Question

Find `arcsin(-sqrt3/2)`?

Answer 1

`arcsin(-sqrt3/2)` is equal to `(2n+1)pi+-pi/3`, where `n` is an integer

Explanation:

`arcsin(-sqrt3/2)` is the angle whose sine is `-sqrt3/2`.

As sine is negative in second and third quadrant and `sin(pi/3)=sqrt3/2`,

we have `sin(pi-pi/3)=-sqrt3/2` and

`sin(p+pi/3)=-sqrt3/2`

Hence `arcsin(-sqrt3/2)` is equal to `(2pi)/3` or `(4pi)/3`.

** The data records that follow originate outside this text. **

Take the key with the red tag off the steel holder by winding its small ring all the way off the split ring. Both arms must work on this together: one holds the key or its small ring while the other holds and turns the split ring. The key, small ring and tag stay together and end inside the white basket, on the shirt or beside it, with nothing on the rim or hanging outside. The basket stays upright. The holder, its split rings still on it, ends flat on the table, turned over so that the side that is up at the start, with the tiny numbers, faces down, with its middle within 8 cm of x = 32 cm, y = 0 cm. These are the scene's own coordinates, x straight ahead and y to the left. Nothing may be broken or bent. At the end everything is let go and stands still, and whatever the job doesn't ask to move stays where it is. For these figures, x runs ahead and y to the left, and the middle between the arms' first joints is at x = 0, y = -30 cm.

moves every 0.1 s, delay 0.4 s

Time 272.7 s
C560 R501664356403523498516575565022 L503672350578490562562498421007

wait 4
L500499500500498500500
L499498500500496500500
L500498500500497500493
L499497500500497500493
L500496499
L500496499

As adding or subtracting `2pi` does not affect trigonometric ratios of angles, we can have infinite solutions given by

`(2n+1)pi+-pi/3`, where `n` is an integer.

Answer 2

`npi+(-1)^n(-pi/3)`, n = 0, 1, 2, 3,...

Explanation:

If sin x = a and `alpha` is the principal value of `x in [-pi/2, pi/2]`, then the general value of x = `npi+(-1)^nalpha`, n = 0, 1, 2, 3,...

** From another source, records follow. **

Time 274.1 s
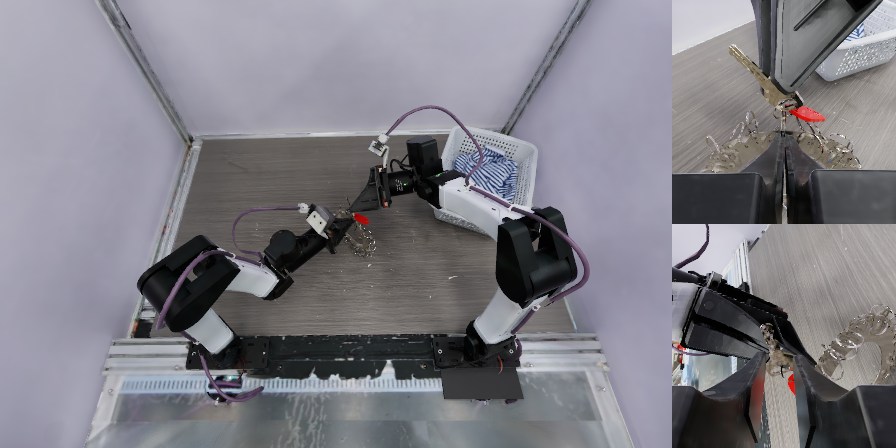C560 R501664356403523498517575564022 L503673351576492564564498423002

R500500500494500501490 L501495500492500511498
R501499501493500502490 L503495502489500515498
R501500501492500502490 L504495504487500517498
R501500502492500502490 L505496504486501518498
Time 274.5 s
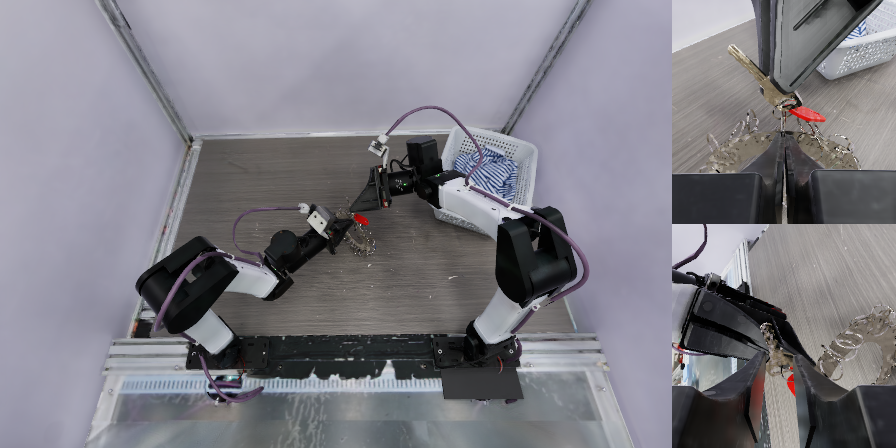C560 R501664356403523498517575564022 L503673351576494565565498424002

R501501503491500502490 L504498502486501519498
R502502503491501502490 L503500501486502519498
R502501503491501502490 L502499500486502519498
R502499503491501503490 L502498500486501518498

Here `x = arc sin (-sqrt3/2)`
`sin x = -sqrt3/2`.
So, `alpha = -pi/3`..

The answer is as stated.

Answer 3

`x = (4pi)/3 + 2kpi`
`x = (5pi)/3 + 2kpi`

Explanation:

`sin x = (-sqrt3/2)`. Find arc x (or angle x)
Unit circle gives 2 solutions for arc x (or angle x) -->
`x = - pi/3 + 2kpi`, and
`x = pi - (-pi/3) = pi + pi/3 = (4pi)/3 + 2kpi`
Note that `x = -pi/3` is co-terminal to `x = (5pi)/3.`
Answers:
`x = (4pi)/3 + 2kpi`
`x = (5pi)/3 + 2kpi`